Excluding qualified family planning providers from the Medicaid program would have far-ranging and dire consequences for women’s health. Many beneficiaries rely on family planning health centers as their only source of essential primary and reproductive health services, including contraception, testing for HIV and sexually transmitted infections, screenings for cervical and breast cancer, and vaccines.  By withholding Medicaid funds from trusted family planning providers like Planned Parenthood, states would undermine access to these services, inevitably leaving women with higher rates of unintended pregnancy, cancer, and maternal mortality.  These effects would be disproportionately borne by women of color and women in rural communities, widening our nation’s health disparities.

Allowing states to exclude qualified providers from state Medicaid programs would also plainly violate the longstanding protections and objectives of the Medicaid Act. While the Medicaid Act grants states the flexibility to waive certain federal requirements, Congress has made it clear that states must promote, not restrict, access to health care in order to obtain waivers under the program.  Further, when Congress amended the Medicaid Act in 1967 to include the free choice of provider provision, it did so in response to state efforts to restrict beneficiaries’ access to care, including efforts to exclude providers from the program.  This amendment plainly reflected Congress’s intent to expand, not limit, Medicaid beneficiaries’ ability to make health care decisions free of a state’s ideological interference. As a result, since these protections have been in place, a state has never been permitted to bar a qualified family planning provider from Medicaid because of the legal services that provider offered.

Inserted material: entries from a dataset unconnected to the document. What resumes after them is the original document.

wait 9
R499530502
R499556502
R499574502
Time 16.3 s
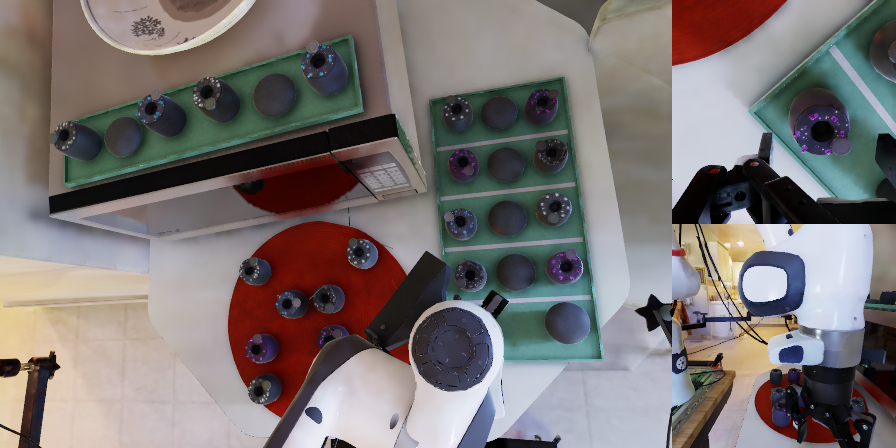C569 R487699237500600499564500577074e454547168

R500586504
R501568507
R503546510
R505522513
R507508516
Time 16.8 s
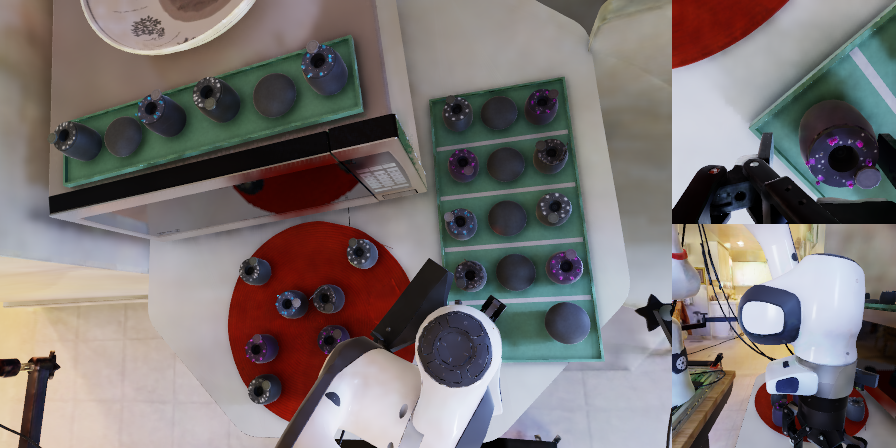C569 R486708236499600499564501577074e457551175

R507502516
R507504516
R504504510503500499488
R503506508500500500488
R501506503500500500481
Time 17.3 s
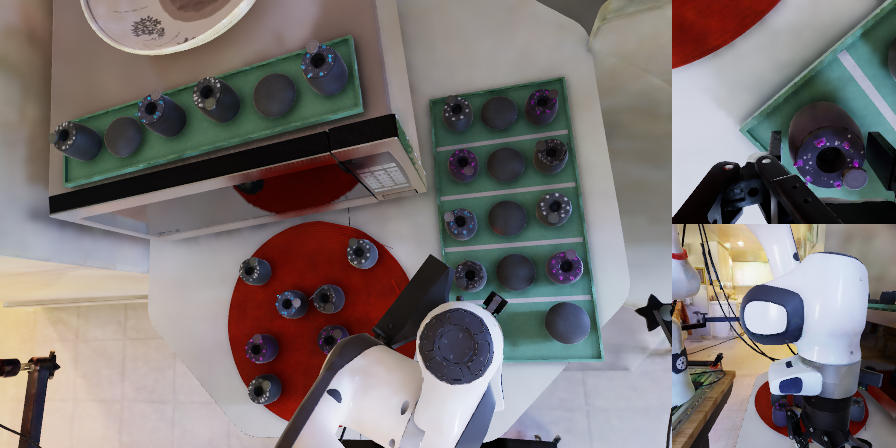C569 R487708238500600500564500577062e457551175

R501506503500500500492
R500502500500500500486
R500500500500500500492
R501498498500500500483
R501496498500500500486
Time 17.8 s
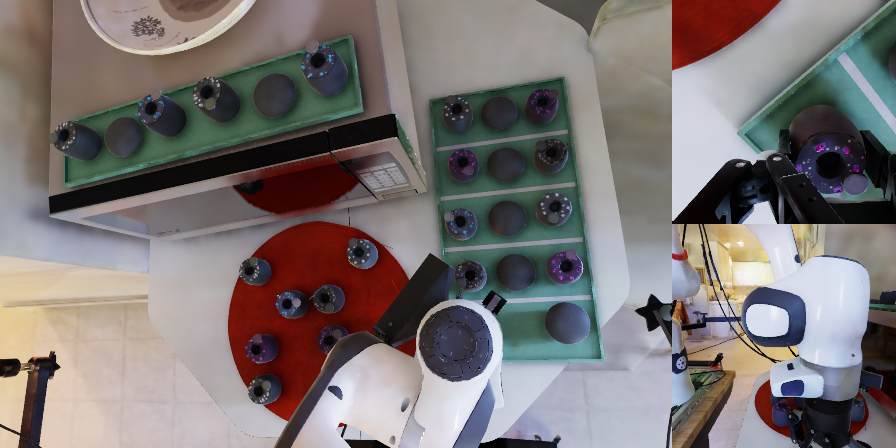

Reproductive health care is essential for all Americans and in particular for women’s health, economic security, and equality. Yet, this Administration has undertaken a campaign to obstruct access to these services by allowing employers to deny birth control coverage to their employees, gutting evidence-based teen pregnancy prevention programs, jeopardizing the lives of women abroad through reinstating and expanding the Global Gag Rule, censoring language related to abortion and health care for LGBTQ individuals, allowing providers’ personal beliefs to dictate how and whether someone should be treated, and supporting legislation to prevent Planned Parenthood from participating in the Medicaid program nationwide.  Continuing this agenda of discrimination by promoting the state-by-state repeal of the free choice of provider provision and defunding of qualified family planning providers like Planned Parenthood is unacceptable, unlawful, and threatens the lives and rights of millions of women across the country. For these reasons, we urge you to reconsider your decision to rescind the 2016 guidance and reject state proposals that would undermine access to qualified family planning providers in Medicaid.